Reviews

Elling

There is a little gem of a performance in London right now from John Simm as the fastidious, fussing mother’s boy in Elling, newly transferred from the Bush to the more expansive main house of the Trafalgar Studios.

Paul Miller’s bright and breezy production retains the same cast: Adrian Bower as Elling’s looming, chick-crazed partner in their emergence from state institution to “normal” life in Oslo; Ingrid Lacey as their catalytic nurse and pregnant neighbour; Keir Charles as the social worker; and Jonathan Cecil, more at ease now, less nerve-wracking, as the ageing poet.

I still find the play – adapted by Simon Bent from a cult Norwegian film – essentially joyless and less than fall-over funny. But Simm creates an authentic comic archetype with his neat steps and blank, mole-like expression, clutching his suitcase like a comfort rag, dispensing opinions with a tentative finality, his recurring oratorical backward hand gesture evaporating in a harmless wave.

Simm has ratcheted up his performance a notch or two to fill the space, and he does this with expert technical finesse. And it is clear that his fans from Life on Mars are very happy seeing him display a more delicate side in his acting nature.

– Michael Coveney


NOTE: The following THREE-STAR review dates from April 2007 and this production’s original run at the Bush Theatre.

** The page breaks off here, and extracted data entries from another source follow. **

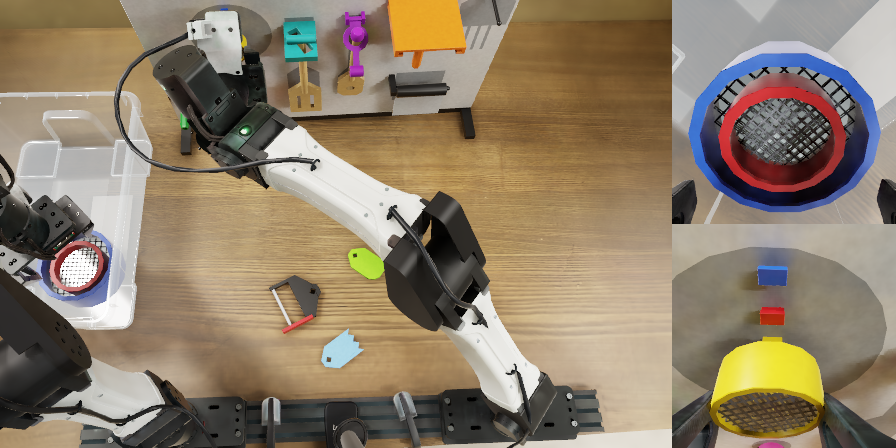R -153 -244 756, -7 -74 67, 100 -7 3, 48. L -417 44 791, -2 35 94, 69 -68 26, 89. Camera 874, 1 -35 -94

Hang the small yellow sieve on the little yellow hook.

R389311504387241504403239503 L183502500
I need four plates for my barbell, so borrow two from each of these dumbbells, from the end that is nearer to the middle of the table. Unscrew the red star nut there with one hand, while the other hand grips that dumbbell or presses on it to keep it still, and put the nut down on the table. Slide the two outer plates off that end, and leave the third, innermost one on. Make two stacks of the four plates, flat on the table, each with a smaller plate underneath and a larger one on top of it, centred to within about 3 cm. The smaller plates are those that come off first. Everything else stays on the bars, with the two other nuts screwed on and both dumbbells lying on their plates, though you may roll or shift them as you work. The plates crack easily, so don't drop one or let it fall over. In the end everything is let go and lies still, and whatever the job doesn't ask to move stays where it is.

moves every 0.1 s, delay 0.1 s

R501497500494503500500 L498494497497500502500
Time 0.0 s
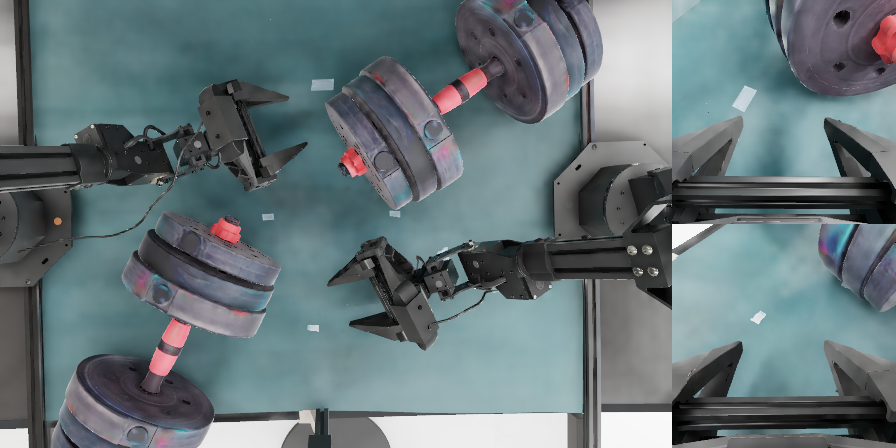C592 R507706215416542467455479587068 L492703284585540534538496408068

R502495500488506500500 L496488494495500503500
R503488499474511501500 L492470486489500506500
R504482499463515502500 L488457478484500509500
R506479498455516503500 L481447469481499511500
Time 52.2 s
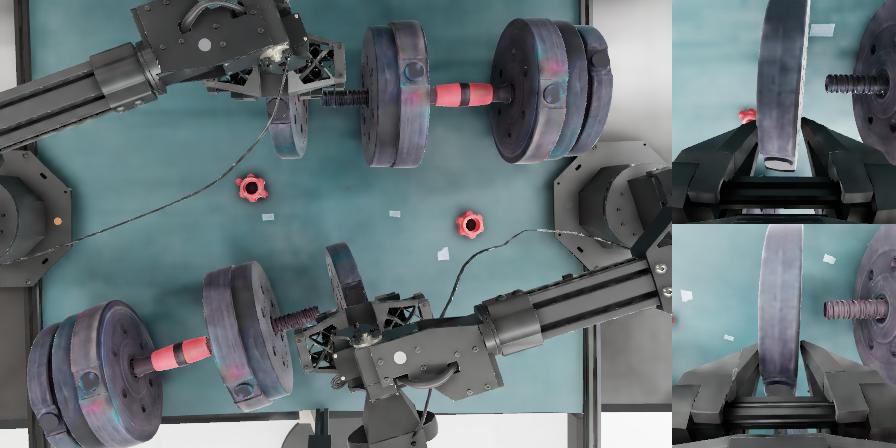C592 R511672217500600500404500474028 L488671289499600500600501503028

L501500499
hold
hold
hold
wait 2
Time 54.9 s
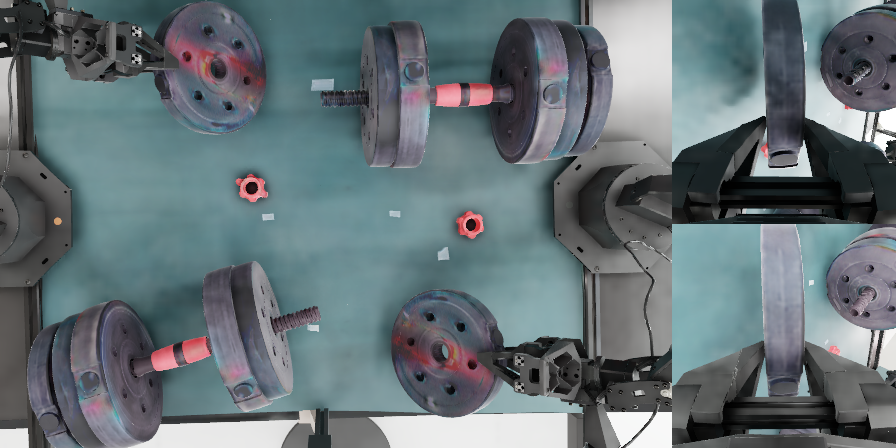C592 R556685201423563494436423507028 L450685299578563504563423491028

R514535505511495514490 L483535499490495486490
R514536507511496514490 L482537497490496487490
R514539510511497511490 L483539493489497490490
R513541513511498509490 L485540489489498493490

A Norwegian comedy might sound like a contradiction in terms. A Norwegian comedy in which two asylum inmates are released on a “normalisation” programme in the outside world – they exchange underpants and attend poetry readings – sounds more like an especially pointless Monty Python sketch.

And this is the trouble with Simon Bent’s new version of a cult Norwegian film (based on a novel by Ingvar Ambjornson). It is a surprise, and it is a sporadically funny one. But it’s not the sort of play you can trust, because it has no moral anchor and no real joy; you feel that the author is only funny because he has no sense of humour.

What the play does have is a beautifully controlled production by Paul Miller on a primary-coloured set of blue and yellow walls designed by Simon Daw, and a brilliantly detailed and simultaneously stripped down performance by John Simm in the title role, proving that there is life on the stage after two triumphant series of Life on Mars on the television.

Simm’s Elling is a little fusspot of a mummy’s boy who emerges from a cupboard in his pyjamas like a mole pushing through a hole into the daylight. His self-sufficiency is based on a complete ignorance of what he needs to get by. “Mother did all the shopping,” he announces proudly, “I did the ideology.” Elling is a Napoleon of nothingness, a victor in vacancy, a master of mediocrity.

He shares the room with Adrian Bower’s large and hairy Kjell Bjarne, a clumsy and uncouth virginal orang-utan with serious chick fantasies. Under the supervision of Keir Charles’ indulgent social worker, they take an apartment in Oslo together. They make phone calls. They go to cafes. They learn how to hang loose. They will survive, though not perhaps with the noisy flourish of Gloria Gaynor.

Elling finds himself acclaimed as a minor national figure, a mystery poet who stuffs his scribbles into Sauerkraut packets in supermarkets. Kjell Bjarne falls in love with a pregnant lady, Reidun, who comes home to the apartment upstairs ruinously drunk on Christmas Eve. A satire of the Christmas spirit is intended here, with a troubled pregnancy in the manger and the two friends exchanging presents – the myrrh the merrier, no doubt – of a matchstick model of the apartment block and one of those pens with a poster girl who strips with the ink flow.

Everything slows down a bit, despite the jaunty, slightly alarming interventions of Jonathan Cecil as a kindly old poet and the charming virtuosity of Ingrid Lacey as Reidun as well as a nurse, a waitress and an over-intense beatnik.

Simm glues the evening together as this cold climate Mr Bean with his pork pie hat, buttoned-up raincoat and picky, pokey little fingers. It turns out the odd couple are normal after all, but the play never really explains why the relationship disintegrates the minute each of them tastes a morsel of fulfilment. Perhaps that is the point: friendship is based in need. No way to treat a lady, even in Norway.